Only Presto version 0.141t is supported with this version of T2P.

These installation instructions use the presto-admin utility, described here. The administrator needs sudo and ssh access to all of the Presto nodes to install a new connector with presto-admin.

Installation

To install T2P, you must install a connector on Presto and install a driver on Teradata. To be able to run queries, you must create one or more T2P foreign servers on Teradata.

Before starting installation, upload teradata-to-presto-driver.zip to both the Presto and Teradata clusters and unzip it:

unzip teradata-to-presto-driver.zip -d teradata-to-presto-driver
cd teradata-to-presto-driver
The archive contains the following:
  • the Teradata driver jar file, teradata-to-presto-driver.jar
  • the RPM file to be installed on the Presto cluster, teradata-to-presto-connector-*.noarch.rpm
  • the sample properties files to be copied to the Presto cluster, properties/querygrid.properties
  • the install script for the driver on Teradata, install_t2p.bteq
  • the uninstall script for the driver on Teradata, uninstall_t2p.bteq
  • this documentation

Installation on Presto

First, install a connector on Presto. These instructions use the presto-admin tool for easier management of Presto.

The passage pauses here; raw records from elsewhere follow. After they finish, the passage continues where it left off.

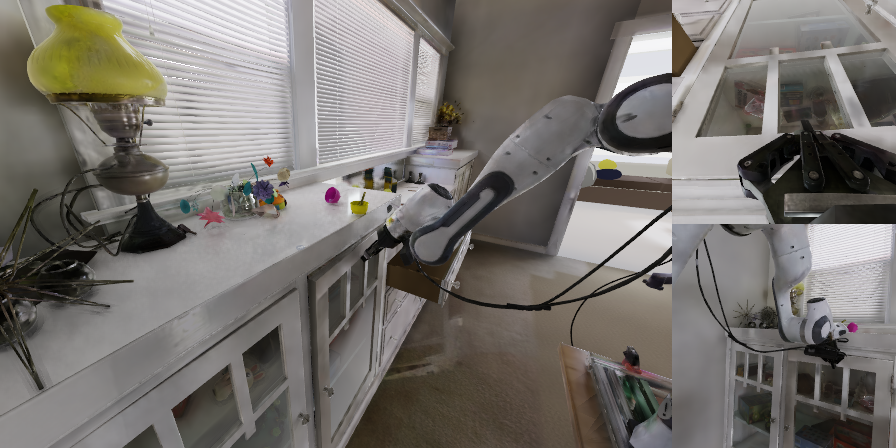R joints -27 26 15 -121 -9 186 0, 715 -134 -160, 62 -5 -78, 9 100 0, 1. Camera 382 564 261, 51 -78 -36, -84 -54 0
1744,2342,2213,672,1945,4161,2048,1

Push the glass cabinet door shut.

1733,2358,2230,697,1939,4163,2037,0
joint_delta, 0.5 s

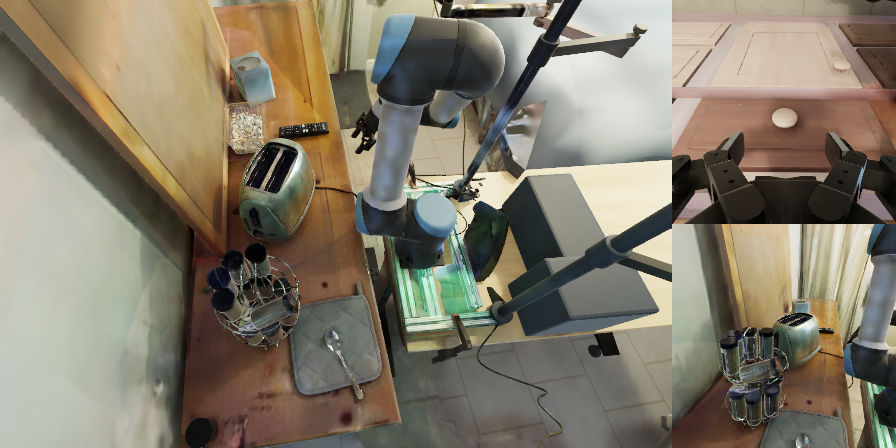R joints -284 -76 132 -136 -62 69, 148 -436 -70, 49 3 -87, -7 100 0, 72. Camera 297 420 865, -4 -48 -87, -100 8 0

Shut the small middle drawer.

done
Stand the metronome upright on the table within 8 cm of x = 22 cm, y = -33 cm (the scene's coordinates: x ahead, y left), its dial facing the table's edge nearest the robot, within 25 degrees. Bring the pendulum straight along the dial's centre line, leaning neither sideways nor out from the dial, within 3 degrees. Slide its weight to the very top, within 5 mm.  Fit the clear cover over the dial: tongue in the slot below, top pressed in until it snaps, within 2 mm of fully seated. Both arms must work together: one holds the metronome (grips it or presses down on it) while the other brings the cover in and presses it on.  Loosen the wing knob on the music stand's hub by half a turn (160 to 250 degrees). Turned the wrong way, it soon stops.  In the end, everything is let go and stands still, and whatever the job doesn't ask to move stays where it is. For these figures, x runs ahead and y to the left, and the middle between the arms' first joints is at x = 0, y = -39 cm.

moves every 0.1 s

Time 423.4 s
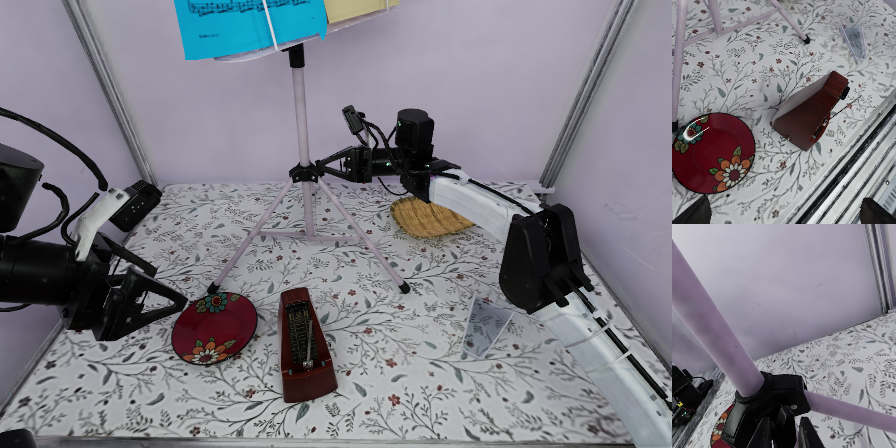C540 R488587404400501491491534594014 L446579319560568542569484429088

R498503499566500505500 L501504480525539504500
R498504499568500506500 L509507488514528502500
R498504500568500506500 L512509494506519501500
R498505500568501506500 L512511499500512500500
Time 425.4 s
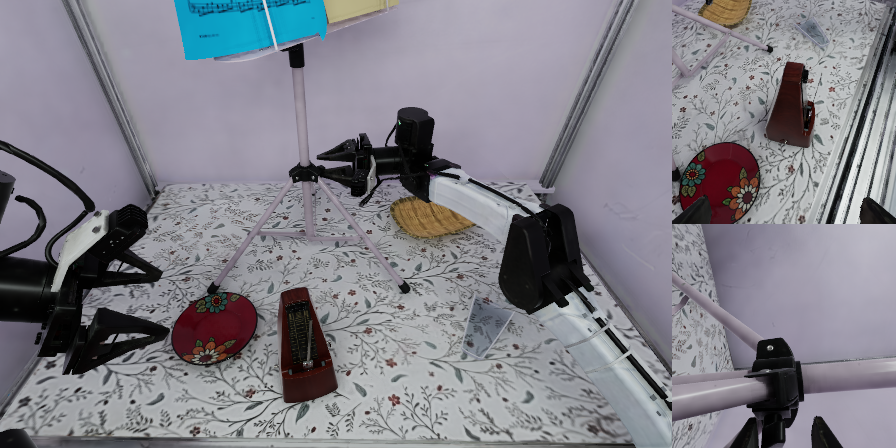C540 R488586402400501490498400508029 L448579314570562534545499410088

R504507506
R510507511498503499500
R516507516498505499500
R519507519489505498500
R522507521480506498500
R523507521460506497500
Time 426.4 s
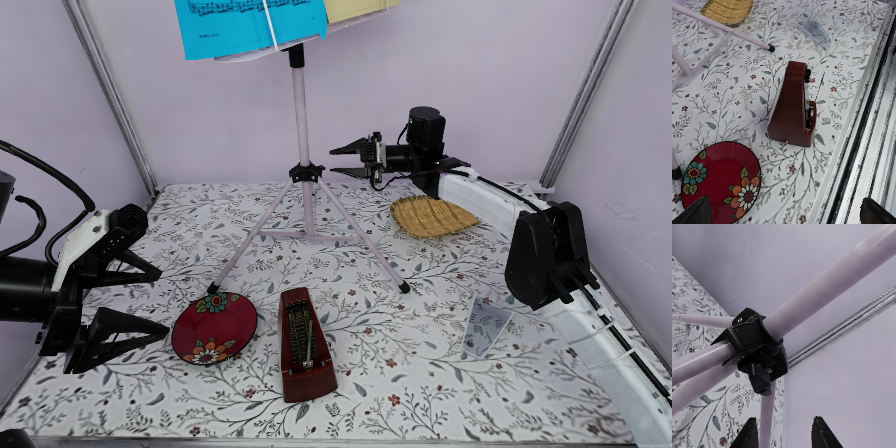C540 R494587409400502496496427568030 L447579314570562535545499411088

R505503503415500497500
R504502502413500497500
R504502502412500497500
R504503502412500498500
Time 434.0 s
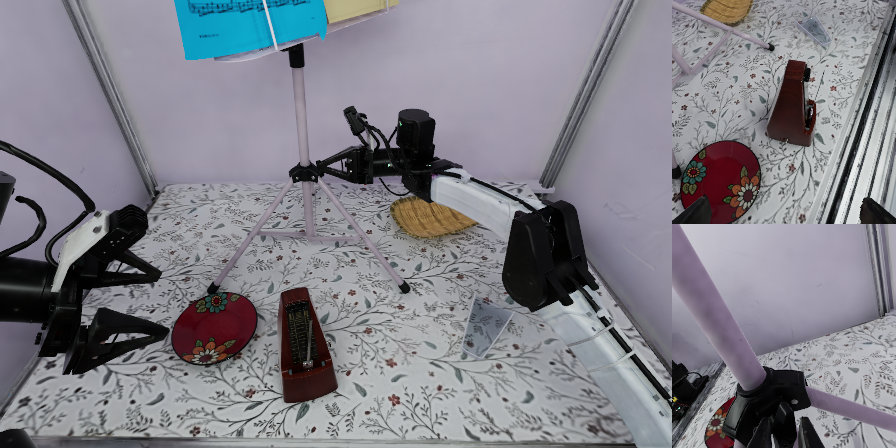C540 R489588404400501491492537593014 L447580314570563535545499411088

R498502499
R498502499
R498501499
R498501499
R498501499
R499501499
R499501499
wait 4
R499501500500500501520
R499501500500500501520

In order to install T2P on Presto:

  1. Install the teradata-to-presto-connector RPM:

    sudo ./presto-admin package install teradata-to-presto-connector-*.noarch.rpm
    
  1. Copy properties/querygrid.properties from the package zip file to /etc/opt/prestoadmin/connectors.

  2. In /etc/opt/prestoadmin/connectors/querygrid.properties, replace <PRESTO-HOST> with the actual Presto coordinator hostname or IP reachable by Teradata. If bynet is configured, make sure to use the bynet IP or a hostname that resolves to the bynet IP so that network traffic uses the fastest possible connection.

  3. Deploy the T2P connector configuration using presto-admin:

    sudo ./presto-admin connector add querygrid
    
  4. Restart Presto:

    sudo ./presto-admin server restart
    
  5. Use the Presto CLI to ensure that the T2P connector is installed:

./presto --server localhost:8080 --catalog system --schema default
presto:default> show catalogs;
  Catalog
-----------
 ...
 querygrid
 ...

Note

If running the CLI on any node but the Presto coordinator, substitute the Presto coordinator hostname/IP for “localhost” in the above command.

Installation on Teradata

Privileges and Security

T2P uses two Teradata accounts: a DBA user and a user that will run queries on the foreign server.

The DBA user (henceforth known as dba_user) is usually dbc or a user with similar permissions, and it installs the driver in the syslib database.

Grant the following permissions to dba_user:

GRANT EXECUTE PROCEDURE ON sqlj TO dba_user;
GRANT CREATE EXTERNAL PROCEDURE ON syslib TO dba_user WITH GRANT OPTION;
GRANT CREATE FUNCTION ON syslib TO dba_user;

The user that will be running queries (henceforth known as presto_user) can either be an existing user or a new user. That user must have sufficient spool space for the query workload: the spool space must be at least as large as the amount of data being fetched from Presto.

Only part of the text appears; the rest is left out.